IP acts as a liquidator/ bankruptcy trustee and will take over the control of the company’s operations, debtor’s assets and will collect financial information about the debtor from information utilities. The powers of the board of directors will be suspended and vested in the IP who will run the company as a going concern under the broad directions of a committee of creditors.

This is a complete divergence from the existing ‘Debtor in possession’ to a ‘Creditor in control’ regime. This is similar to the UK insolvency laws, but distinct from the Chapter 11 of the US bankruptcy code which follows ‘Debtor in possession’ approach.

In the case of Kingfisher, even after a restructuring was carried in 2010, Vijay Mallya allegedly continued withdrawing huge salaries when its employees were left unpaid in 2012. Once, the creditor is made in charge of the management; it will be ensured that the company operates in the interest of all the stakeholders.

Better value to creditors

The banks started identifying Kingfisher and Vijay Mallya a ‘wilful defaulter’ in May 2014. Since then over 500 hearings with top Kingfisher company officials on loan recovery have been conducted by bank officials but in vain. The delay in declaring Kingfisher an NPA further made recovery of money difficult as most of the value of assets had already eroded.

The new code envisages completing the insolvency process in 180 days, which may be extended by maximum 90 days, if a majority of the creditors agree. The strict time bound manner of disposal of the case will help in maximization of value of assets of such persons. The lack of integrated institutional system and legal complexity in resolving the issues does not aid in an effective and timely restructuring of assets. The new code will revitalize the distressed credit system by redeploying the capital speedily which will promote entrepreneurship and economic growth.

Cross-border

The new code empowers the IPs to take control and sell the assets of a debtor located in foreign countries. The code provides a mechanism under which the government of India may enter into bilateral agreements with other countries for the purpose of enforcing the provisions of the Code.

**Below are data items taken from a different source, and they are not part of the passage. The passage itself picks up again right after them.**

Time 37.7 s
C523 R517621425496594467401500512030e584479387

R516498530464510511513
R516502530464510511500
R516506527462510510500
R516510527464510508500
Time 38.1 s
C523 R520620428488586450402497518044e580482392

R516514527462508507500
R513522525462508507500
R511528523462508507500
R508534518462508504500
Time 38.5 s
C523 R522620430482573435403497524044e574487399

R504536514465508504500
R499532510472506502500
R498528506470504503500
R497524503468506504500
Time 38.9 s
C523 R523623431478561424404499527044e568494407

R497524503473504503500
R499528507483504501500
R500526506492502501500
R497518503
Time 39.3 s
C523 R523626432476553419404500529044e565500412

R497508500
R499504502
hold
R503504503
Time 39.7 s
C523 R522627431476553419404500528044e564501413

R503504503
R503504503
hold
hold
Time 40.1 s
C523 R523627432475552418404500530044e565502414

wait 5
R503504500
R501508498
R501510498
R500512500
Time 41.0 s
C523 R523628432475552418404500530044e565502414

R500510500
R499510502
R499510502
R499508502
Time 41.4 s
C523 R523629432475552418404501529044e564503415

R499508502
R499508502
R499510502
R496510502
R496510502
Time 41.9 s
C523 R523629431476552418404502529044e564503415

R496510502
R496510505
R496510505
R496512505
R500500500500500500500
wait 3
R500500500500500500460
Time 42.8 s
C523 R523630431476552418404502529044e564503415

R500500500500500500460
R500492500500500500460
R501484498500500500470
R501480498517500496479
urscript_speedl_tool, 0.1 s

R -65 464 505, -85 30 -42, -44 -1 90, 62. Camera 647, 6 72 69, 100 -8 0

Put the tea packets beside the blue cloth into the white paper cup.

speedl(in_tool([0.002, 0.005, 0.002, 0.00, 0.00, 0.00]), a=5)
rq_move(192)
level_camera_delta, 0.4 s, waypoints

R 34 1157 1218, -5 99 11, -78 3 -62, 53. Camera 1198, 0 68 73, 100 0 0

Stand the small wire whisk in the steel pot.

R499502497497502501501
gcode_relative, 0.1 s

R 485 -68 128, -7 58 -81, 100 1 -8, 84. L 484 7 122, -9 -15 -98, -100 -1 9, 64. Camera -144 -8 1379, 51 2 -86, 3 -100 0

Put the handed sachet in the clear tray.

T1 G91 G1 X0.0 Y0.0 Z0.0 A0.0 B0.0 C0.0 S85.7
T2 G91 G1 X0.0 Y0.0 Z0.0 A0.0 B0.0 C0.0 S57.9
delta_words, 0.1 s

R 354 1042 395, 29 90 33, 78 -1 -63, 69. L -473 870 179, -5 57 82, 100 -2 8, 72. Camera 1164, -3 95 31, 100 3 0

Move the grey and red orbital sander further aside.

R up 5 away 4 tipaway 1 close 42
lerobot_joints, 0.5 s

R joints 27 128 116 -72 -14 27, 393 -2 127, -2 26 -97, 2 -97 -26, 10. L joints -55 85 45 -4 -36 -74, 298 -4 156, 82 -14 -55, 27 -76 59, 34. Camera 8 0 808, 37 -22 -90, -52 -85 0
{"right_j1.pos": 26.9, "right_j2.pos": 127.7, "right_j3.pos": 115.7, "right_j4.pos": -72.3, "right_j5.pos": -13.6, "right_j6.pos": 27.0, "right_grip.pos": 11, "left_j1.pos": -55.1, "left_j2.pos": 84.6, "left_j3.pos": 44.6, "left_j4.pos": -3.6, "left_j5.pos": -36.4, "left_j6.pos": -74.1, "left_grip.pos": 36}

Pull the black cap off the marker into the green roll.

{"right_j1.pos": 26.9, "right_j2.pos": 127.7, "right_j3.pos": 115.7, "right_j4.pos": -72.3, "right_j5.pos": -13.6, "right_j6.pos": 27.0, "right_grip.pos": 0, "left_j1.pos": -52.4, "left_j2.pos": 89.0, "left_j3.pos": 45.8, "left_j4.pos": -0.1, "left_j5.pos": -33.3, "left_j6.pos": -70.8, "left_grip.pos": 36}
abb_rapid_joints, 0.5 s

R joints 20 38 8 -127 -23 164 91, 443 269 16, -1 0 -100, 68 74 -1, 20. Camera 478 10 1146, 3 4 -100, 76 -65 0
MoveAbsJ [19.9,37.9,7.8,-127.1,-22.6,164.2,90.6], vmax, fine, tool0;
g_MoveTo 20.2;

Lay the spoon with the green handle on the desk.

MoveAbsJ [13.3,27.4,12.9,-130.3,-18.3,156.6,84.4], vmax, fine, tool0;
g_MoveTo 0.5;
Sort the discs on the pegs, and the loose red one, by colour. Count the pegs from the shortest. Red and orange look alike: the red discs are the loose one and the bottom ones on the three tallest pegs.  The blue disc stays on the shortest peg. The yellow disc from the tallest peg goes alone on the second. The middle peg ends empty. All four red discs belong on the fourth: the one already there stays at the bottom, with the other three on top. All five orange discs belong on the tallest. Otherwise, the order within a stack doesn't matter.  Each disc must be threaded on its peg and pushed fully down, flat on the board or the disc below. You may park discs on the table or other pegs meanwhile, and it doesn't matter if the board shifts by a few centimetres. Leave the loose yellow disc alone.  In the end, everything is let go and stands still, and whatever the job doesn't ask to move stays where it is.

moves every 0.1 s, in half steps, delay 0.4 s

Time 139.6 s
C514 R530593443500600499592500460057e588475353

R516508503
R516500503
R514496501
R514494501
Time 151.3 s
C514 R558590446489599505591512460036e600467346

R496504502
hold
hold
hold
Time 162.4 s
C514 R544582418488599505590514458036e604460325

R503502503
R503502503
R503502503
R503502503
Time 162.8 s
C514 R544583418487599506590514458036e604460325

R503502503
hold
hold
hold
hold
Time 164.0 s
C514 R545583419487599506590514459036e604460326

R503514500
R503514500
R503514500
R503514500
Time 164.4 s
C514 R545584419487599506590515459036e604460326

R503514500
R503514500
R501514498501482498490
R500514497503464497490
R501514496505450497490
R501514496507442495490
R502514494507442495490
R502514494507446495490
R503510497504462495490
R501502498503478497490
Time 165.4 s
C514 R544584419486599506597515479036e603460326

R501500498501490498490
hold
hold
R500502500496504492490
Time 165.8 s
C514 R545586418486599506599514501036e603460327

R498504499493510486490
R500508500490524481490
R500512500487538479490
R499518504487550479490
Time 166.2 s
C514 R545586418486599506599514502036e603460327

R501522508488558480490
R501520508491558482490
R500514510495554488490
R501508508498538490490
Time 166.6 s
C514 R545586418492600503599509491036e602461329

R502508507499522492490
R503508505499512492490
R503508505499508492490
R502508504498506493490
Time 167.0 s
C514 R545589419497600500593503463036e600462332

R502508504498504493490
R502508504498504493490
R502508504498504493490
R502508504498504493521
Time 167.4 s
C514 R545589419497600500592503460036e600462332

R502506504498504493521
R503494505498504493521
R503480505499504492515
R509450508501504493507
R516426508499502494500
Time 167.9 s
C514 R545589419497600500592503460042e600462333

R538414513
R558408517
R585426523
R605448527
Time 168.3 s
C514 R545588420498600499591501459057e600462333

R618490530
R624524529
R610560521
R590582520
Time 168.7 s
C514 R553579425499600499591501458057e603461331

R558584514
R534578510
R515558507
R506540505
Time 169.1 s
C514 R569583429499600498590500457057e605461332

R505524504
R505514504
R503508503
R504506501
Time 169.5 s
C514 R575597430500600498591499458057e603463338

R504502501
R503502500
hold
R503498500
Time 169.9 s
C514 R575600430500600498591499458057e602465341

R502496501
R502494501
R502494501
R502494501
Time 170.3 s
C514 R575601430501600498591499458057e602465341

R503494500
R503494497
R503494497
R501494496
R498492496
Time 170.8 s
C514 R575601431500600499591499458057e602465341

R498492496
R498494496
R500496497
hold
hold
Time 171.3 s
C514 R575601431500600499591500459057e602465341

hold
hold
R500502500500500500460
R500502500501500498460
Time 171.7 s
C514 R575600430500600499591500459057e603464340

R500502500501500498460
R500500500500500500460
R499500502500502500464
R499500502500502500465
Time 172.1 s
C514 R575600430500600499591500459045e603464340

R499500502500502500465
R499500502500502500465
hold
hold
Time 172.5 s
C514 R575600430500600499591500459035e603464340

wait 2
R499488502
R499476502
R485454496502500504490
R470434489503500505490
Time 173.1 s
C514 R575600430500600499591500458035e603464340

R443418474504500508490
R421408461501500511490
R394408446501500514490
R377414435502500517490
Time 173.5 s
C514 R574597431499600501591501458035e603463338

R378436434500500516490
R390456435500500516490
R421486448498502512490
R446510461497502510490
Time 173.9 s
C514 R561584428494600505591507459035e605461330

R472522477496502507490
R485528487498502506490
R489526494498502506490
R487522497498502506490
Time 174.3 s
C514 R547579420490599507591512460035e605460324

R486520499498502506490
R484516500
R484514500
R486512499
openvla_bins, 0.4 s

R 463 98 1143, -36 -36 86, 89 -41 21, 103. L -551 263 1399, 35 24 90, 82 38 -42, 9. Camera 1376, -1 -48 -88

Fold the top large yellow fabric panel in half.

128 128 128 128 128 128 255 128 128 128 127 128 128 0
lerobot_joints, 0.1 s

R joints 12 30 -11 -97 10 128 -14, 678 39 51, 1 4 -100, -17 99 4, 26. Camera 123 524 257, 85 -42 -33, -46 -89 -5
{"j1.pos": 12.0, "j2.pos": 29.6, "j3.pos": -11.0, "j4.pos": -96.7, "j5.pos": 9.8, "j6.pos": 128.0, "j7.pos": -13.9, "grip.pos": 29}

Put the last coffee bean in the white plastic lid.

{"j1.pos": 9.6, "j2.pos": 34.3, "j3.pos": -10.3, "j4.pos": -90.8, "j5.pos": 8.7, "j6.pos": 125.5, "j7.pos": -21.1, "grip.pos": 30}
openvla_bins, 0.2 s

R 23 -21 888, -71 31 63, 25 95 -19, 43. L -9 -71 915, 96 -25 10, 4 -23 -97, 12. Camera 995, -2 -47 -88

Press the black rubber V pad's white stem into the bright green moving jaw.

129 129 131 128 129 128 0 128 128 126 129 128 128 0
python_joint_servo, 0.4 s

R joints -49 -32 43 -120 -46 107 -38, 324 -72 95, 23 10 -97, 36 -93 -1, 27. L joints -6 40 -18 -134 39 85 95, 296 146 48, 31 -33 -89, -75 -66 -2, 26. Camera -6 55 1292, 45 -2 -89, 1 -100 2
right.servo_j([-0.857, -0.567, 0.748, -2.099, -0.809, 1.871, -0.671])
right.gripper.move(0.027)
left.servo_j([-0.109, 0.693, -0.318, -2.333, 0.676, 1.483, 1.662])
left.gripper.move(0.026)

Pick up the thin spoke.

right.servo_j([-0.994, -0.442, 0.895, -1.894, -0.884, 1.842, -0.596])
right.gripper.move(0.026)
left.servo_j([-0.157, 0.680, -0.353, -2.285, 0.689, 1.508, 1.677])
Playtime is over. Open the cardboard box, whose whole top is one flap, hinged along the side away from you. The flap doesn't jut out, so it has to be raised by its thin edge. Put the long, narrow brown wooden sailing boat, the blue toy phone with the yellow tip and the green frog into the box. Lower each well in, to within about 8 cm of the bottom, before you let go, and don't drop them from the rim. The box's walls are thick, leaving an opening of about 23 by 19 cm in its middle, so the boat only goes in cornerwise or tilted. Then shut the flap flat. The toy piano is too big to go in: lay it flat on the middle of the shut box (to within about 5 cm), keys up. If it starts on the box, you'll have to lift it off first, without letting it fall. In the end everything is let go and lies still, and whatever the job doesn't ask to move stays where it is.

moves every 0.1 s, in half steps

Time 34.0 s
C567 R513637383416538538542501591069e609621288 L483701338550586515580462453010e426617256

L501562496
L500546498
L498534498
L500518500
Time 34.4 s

However, there are apprehensions to the success of the same as such agreements will require individual negotiations with each country which will surely not be hassle free. Moreover, experts do suggest that in order to achieve complete ease at solving cross-border insolvency cases, India should opt for the UNCITRAL Model Law on Cross-border Insolvency (Model Law) which was adopted by the United Nations on December 15, 1997. The model law facilitates recognition of foreign insolvency proceedings and further suspension of any transfer of the assets of debtors and enables h anding over of the assets of debtors to the relevant foreign authorities.

None the less, the new code might not be able to solve the issues pertaining to cross-border insolvency completely but will definitely improve the current situation. In the case of Kingfisher, this might aid in getting hold of the assets of directors in foreign countries in case they are held personally liable for the anecdote transactions. However, charges of money laundering may be separately enforced for siphoning off money given as credit by banks to the company.

Single adjudicating authority – no overlap of powers

Presently, India has multiple adjudicating authorities such as the high courts, the Company Law Board, the Board for Industrial and Financial Reconstruction and the Debt Recovery Tribunals (“DRTs”) to deal with bankruptcy and insolvency of companies and individuals. They have overlapping jurisdiction resulting in procedural delays and time consuming processes.

Under the new, NCLT will be the adjudicating authority for corporate sector and DRT for individuals and other persons.

Clear cut bifurcation of powers will simplify and speed up the insolvency and liquidation process in India.

Also read: Reforms needed to check generation of black money

Mallya borrowed Rs 6000 crore which totals up to Rs 9000 crore with interest. He offered to settle the Kingfisher loan for Rs 4000 crore one time settlement, but unfortunately, as the case is being investigated by multiple authorities including CBI and IB, multiple stakeholders need to be bought on the same page to take the settlement forward which is surely a cumbersome process.